I don't see any mention of *know* store adress.
>>To be precise, I don't know if P6 ever retires loads that >it issues ahead of stores
>>with unknow address. May be it just issues them replays and >later when the store
>>address becomes known.
>
>No, they stall. The MOB doesn't have replays in the P6.
>
>>From performance perspective two variants are often similar
>>and my measurements are not sufficiently accurate to tell >the difference.
>
>That could be.
In my load-store reordering tests P6 behaves similarly to P4 and very differently from K8.
>
>>>I believe that the P4 just speculatively moves the LD ahead, and then replays if
>>>things don't work out. There is definitely no prediction logic though...
>>>
>>>DK
>>>
>>
>>You're likely correct. P4, except possibly the latest >stepping, assumes that unknown
>>store address wouldn't alias and just goes ahead with >speculation.
>
>It's not clear to me what changed in Prescott to be honest.
>
>DK
In my tests Nothwood P4 appears to promote loads ahead of unknown stores in 100% of the cases. Prescott P4 seem slightly more cautious.
---------------------------
>Michael S (already5chosen@yahoo.com) on 10/30/06 wrote:
>---------------------------
>>David Kanter (dkanter@realworldtech.com) on 10/30/06 wrote:
>>---------------------------
>>>>>>P6 and P4 do reorder loads across stores.
>>>>>
>>>>>With an unknown address ? Are you sure ?
>>>>
>>>>Yes and Yes.
>>>
>>>The P6 definitely does not move loads ahead of stores with >>an unknown address.
>>>I don't know where you got that impression.
>>
>>From measurements.
>
>I think the measurements are probably misleading. I've read the optimization manual
>several times, and there is no way that a LD can be executed ahead of a store with an unknown address.
>
ftp://download.intel.com/design/PentiumII/manuals/24512701.pdf
p.1.11
"Writes stored in the store buffer are always written to memory in program order. Pentium II and Pentium III processors use processor ordering to maintain consistency in the order in which data is read (loaded) and written (stored) in a program and the order in which the processor actually carries out the reads and writes. With this type of ordering, reads can be carried out speculatively; and in any order, reads can pass buffered writes, while writes to memory are always carried out in program order."
I don't see any mention of *know* store adress.

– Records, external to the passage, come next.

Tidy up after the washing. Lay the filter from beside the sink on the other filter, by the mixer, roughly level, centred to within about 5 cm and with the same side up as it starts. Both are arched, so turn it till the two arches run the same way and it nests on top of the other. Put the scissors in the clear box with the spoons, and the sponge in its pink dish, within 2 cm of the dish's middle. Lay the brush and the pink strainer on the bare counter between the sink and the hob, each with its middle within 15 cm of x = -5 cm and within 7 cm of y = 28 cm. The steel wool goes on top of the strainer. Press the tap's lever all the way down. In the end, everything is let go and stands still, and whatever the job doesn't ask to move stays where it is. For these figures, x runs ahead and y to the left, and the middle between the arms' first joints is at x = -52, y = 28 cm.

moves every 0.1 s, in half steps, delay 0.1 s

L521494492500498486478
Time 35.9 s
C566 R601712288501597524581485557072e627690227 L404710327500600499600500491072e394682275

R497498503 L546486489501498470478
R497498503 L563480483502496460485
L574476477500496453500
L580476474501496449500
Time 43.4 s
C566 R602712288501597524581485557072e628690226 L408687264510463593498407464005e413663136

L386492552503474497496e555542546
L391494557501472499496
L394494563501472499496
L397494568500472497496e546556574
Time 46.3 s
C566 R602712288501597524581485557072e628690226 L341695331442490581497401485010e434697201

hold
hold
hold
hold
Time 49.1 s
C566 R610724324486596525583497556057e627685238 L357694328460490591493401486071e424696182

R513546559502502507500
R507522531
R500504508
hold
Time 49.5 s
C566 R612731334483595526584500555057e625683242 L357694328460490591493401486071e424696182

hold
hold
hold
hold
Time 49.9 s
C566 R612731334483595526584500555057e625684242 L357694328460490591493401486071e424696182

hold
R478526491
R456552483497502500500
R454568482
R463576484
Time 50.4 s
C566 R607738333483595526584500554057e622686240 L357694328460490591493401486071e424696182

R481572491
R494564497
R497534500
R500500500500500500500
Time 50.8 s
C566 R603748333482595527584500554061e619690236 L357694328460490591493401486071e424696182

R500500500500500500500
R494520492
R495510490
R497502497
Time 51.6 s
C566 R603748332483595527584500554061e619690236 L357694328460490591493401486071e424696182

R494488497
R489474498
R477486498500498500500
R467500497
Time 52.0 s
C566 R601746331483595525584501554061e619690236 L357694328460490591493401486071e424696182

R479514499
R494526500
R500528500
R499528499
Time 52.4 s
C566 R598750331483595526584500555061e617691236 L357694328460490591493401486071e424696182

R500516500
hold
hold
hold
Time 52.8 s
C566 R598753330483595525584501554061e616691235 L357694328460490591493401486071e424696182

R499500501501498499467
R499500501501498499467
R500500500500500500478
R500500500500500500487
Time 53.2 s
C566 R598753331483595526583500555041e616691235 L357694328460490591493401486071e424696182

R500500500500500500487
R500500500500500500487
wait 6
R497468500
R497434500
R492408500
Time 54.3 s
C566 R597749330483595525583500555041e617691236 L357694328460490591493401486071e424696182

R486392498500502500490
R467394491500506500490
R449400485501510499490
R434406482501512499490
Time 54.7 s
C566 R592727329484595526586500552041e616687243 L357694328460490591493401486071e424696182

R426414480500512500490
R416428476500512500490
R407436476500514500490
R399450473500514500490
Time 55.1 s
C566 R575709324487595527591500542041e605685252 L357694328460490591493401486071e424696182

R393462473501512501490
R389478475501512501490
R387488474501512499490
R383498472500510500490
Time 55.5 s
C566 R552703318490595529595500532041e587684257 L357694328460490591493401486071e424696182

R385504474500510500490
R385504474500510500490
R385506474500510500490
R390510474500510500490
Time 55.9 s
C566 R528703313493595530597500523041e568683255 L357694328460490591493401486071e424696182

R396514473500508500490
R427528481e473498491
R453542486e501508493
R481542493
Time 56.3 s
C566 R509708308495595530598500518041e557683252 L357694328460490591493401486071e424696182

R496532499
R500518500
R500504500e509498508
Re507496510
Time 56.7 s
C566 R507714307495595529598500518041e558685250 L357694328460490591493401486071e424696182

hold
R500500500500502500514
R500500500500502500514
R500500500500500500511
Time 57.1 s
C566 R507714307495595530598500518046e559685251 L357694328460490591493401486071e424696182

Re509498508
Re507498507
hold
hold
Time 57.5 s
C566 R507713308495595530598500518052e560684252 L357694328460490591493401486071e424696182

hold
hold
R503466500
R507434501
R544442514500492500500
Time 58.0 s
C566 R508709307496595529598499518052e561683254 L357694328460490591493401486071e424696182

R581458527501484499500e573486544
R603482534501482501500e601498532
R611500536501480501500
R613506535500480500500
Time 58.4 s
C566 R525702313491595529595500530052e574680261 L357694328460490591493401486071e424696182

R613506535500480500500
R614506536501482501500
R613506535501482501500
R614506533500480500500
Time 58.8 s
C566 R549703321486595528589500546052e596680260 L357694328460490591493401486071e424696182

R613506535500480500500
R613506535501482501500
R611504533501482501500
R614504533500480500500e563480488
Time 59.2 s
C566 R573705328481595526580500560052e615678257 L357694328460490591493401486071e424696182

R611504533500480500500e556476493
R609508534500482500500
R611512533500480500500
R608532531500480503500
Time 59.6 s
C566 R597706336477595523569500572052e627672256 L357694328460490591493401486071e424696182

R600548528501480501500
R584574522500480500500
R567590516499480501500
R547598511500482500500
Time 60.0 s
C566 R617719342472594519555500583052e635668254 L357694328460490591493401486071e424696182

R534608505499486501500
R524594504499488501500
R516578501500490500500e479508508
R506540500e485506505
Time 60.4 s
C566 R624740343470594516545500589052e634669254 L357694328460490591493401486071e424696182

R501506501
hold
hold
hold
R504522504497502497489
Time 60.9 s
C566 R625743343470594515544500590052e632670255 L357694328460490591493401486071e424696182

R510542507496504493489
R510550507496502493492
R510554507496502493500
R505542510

>>To be precise, I don't know if P6 ever retires loads that >it issues ahead of stores
>>with unknow address. May be it just issues them replays and >later when the store
>>address becomes known.
>
>No, they stall. The MOB doesn't have replays in the P6.
>
>>From performance perspective two variants are often similar
>>and my measurements are not sufficiently accurate to tell >the difference.
>
>That could be.
In my load-store reordering tests P6 behaves similarly to P4 and very differently from K8.
>
>>>I believe that the P4 just speculatively moves the LD ahead, and then replays if
>>>things don't work out. There is definitely no prediction logic though...
>>>
>>>DK
>>>
>>
>>You're likely correct. P4, except possibly the latest >stepping, assumes that unknown
>>store address wouldn't alias and just goes ahead with >speculation.
>
>It's not clear to me what changed in Prescott to be honest.
>
>DK
In my tests Nothwood P4 appears to promote loads ahead of unknown stores in 100% of the cases. Prescott P4 seem slightly more cautious.